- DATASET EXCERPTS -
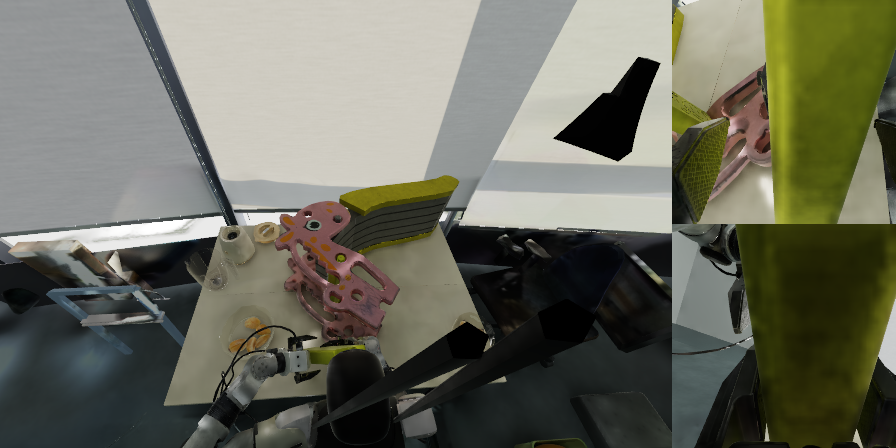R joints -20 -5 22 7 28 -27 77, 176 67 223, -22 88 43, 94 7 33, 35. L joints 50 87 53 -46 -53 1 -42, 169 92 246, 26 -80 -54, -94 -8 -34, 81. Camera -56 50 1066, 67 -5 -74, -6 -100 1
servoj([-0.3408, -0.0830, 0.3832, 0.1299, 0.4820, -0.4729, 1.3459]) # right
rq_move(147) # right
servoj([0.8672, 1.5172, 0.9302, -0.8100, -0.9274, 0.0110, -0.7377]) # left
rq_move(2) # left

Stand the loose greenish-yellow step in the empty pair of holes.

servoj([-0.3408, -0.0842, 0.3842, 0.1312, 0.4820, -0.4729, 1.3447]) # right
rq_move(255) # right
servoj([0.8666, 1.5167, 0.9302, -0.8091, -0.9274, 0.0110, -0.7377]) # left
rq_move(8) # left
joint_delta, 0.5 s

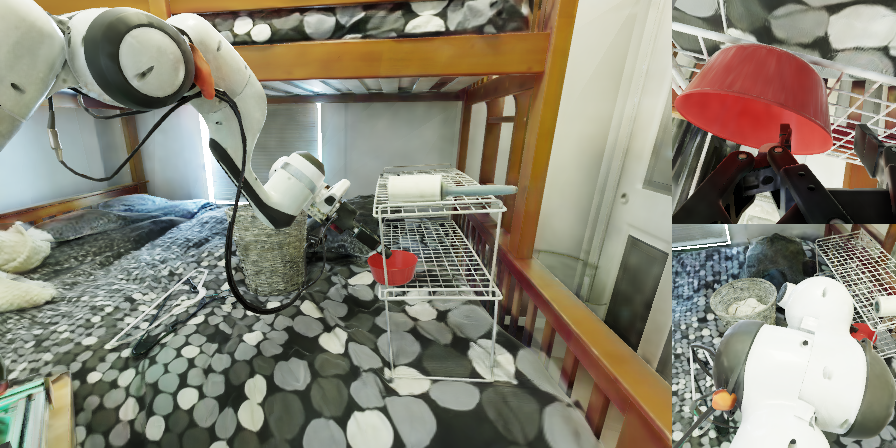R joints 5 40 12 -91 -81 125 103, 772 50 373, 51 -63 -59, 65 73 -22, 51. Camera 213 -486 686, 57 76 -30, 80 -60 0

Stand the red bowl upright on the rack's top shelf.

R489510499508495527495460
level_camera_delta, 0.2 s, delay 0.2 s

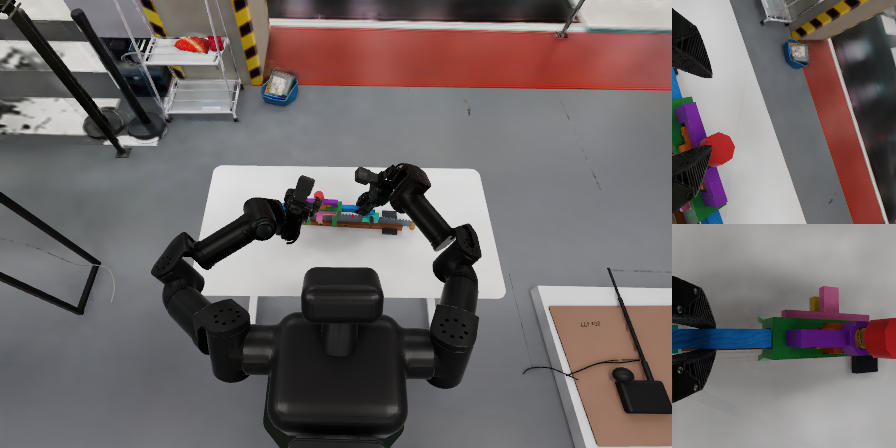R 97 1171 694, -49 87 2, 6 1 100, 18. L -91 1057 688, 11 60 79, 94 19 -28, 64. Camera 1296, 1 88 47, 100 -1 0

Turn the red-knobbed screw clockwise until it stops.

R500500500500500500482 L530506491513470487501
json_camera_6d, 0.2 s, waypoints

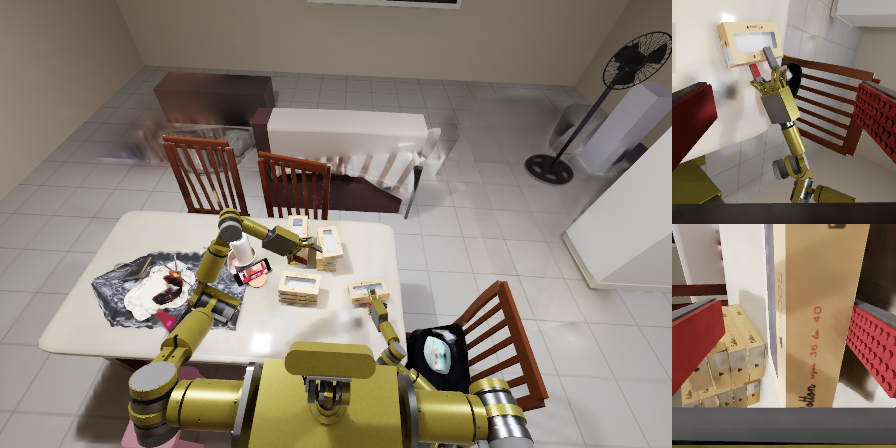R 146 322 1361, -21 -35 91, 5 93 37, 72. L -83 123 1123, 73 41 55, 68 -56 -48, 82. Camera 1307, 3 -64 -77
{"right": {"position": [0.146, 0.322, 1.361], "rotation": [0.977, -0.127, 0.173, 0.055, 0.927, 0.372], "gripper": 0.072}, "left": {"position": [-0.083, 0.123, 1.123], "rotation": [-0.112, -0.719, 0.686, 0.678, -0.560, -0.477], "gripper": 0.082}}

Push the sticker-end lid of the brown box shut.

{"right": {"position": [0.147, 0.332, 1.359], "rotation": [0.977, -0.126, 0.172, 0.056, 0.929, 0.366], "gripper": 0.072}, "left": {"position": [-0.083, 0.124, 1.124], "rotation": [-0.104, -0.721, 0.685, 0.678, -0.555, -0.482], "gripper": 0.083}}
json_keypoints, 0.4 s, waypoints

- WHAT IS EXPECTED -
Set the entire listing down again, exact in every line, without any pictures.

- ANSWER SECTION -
R joints -20 -5 22 7 28 -27 77, 176 67 223, -22 88 43, 94 7 33, 35. L joints 50 87 53 -46 -53 1 -42, 169 92 246, 26 -80 -54, -94 -8 -34, 81. Camera -56 50 1066, 67 -5 -74, -6 -100 1
servoj([-0.3408, -0.0830, 0.3832, 0.1299, 0.4820, -0.4729, 1.3459]) # right
rq_move(147) # right
servoj([0.8672, 1.5172, 0.9302, -0.8100, -0.9274, 0.0110, -0.7377]) # left
rq_move(2) # left

Stand the loose greenish-yellow step in the empty pair of holes.

servoj([-0.3408, -0.0842, 0.3842, 0.1312, 0.4820, -0.4729, 1.3447]) # right
rq_move(255) # right
servoj([0.8666, 1.5167, 0.9302, -0.8091, -0.9274, 0.0110, -0.7377]) # left
rq_move(8) # left
joint_delta, 0.5 s

R joints 5 40 12 -91 -81 125 103, 772 50 373, 51 -63 -59, 65 73 -22, 51. Camera 213 -486 686, 57 76 -30, 80 -60 0

Stand the red bowl upright on the rack's top shelf.

R489510499508495527495460
level_camera_delta, 0.2 s, delay 0.2 s

R 97 1171 694, -49 87 2, 6 1 100, 18. L -91 1057 688, 11 60 79, 94 19 -28, 64. Camera 1296, 1 88 47, 100 -1 0

Turn the red-knobbed screw clockwise until it stops.

R500500500500500500482 L530506491513470487501
json_camera_6d, 0.2 s, waypoints

R 146 322 1361, -21 -35 91, 5 93 37, 72. L -83 123 1123, 73 41 55, 68 -56 -48, 82. Camera 1307, 3 -64 -77
{"right": {"position": [0.146, 0.322, 1.361], "rotation": [0.977, -0.127, 0.173, 0.055, 0.927, 0.372], "gripper": 0.072}, "left": {"position": [-0.083, 0.123, 1.123], "rotation": [-0.112, -0.719, 0.686, 0.678, -0.560, -0.477], "gripper": 0.082}}

Push the sticker-end lid of the brown box shut.

{"right": {"position": [0.147, 0.332, 1.359], "rotation": [0.977, -0.126, 0.172, 0.056, 0.929, 0.366], "gripper": 0.072}, "left": {"position": [-0.083, 0.124, 1.124], "rotation": [-0.104, -0.721, 0.685, 0.678, -0.555, -0.482], "gripper": 0.083}}
json_keypoints, 0.4 s, waypoints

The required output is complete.